Chapter 13: Dictionary-based Analysis
Sentiment analyses are fairly easy when you have your data in tidy text format. As they basically consist of matching the particular words’ sentiment values to the corpus, this can be done with an inner_join(). tidytext comes with four dictionaries: bing, loughran, afinn, and nrc:
needs(tidyverse, tidytext, sotu, SnowballC, textdata)
walk(c("bing", "loughran", "afinn", "nrc"), \(x) get_sentiments(lexicon = x) |>
head() |>
print())# A tibble: 6 × 2
word sentiment
<chr> <chr>
1 2-faces negative
2 abnormal negative
3 abolish negative
4 abominable negative
5 abominably negative
6 abominate negative
# A tibble: 6 × 2
word sentiment
<chr> <chr>
1 abandon negative
2 abandoned negative
3 abandoning negative
4 abandonment negative
5 abandonments negative
6 abandons negative
# A tibble: 6 × 2
word value
<chr> <dbl>
1 abandon -2
2 abandoned -2
3 abandons -2
4 abducted -2
5 abduction -2
6 abductions -2
# A tibble: 6 × 2
word sentiment
<chr> <chr>
1 abacus trust
2 abandon fear
3 abandon negative
4 abandon sadness
5 abandoned anger
6 abandoned fear
As you can see here, the dictionaries are mere tibbles with two columns: “word” and “sentiment”. For easier joining, I should rename my output column to “word” in the preprocessing.
needs(magrittr)
sotu_20cent_clean <- sotu_meta |>
mutate(text = sotu_text) |>
distinct(text, .keep_all = TRUE) |>
filter(between(year, 1900, 2000)) |>
unnest_tokens(output = word, input = text) |>
anti_join(get_stopwords()) |>
filter(!str_detect(word, "[0-9]")) |>
mutate(word = wordStem(word, language = "en"))The AFINN dictionary is the only one with numeric values. You might have noticed that its words are not stemmed. Hence, I need to do this before I can join it with my tibble. Then, to get the sentiment value per document, I can simply average it.
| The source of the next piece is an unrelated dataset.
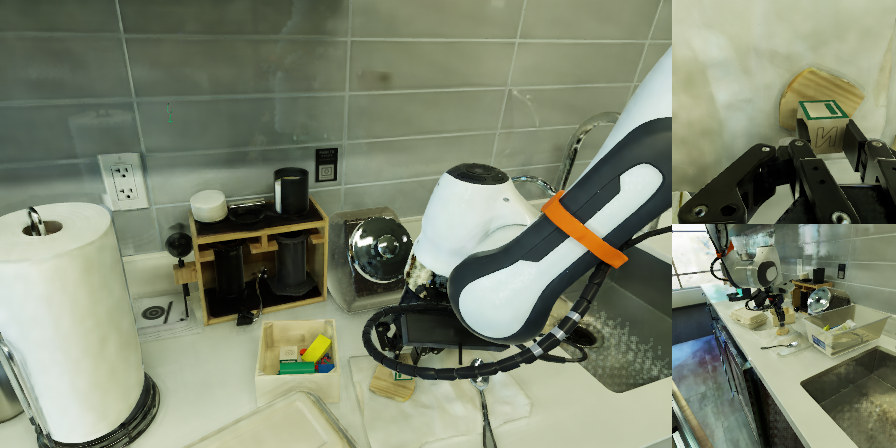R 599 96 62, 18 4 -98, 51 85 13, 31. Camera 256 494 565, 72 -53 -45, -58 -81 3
sotu_20cent_afinn <- get_sentiments("afinn") |>
mutate(word = wordStem(word, language = "en")) |>
inner_join(sotu_20cent_clean) |>
group_by(year) |>
summarize(sentiment = mean(value))Thereafter, I can just plot it:
sotu_20cent_afinn |>
ggplot() +
geom_line(aes(x = year, y = sentiment))
That’s a bit hard to interpret. geom_smooth() might help:
sotu_20cent_afinn |>
ggplot() +
geom_smooth(aes(x = year, y = sentiment), span = 0.2)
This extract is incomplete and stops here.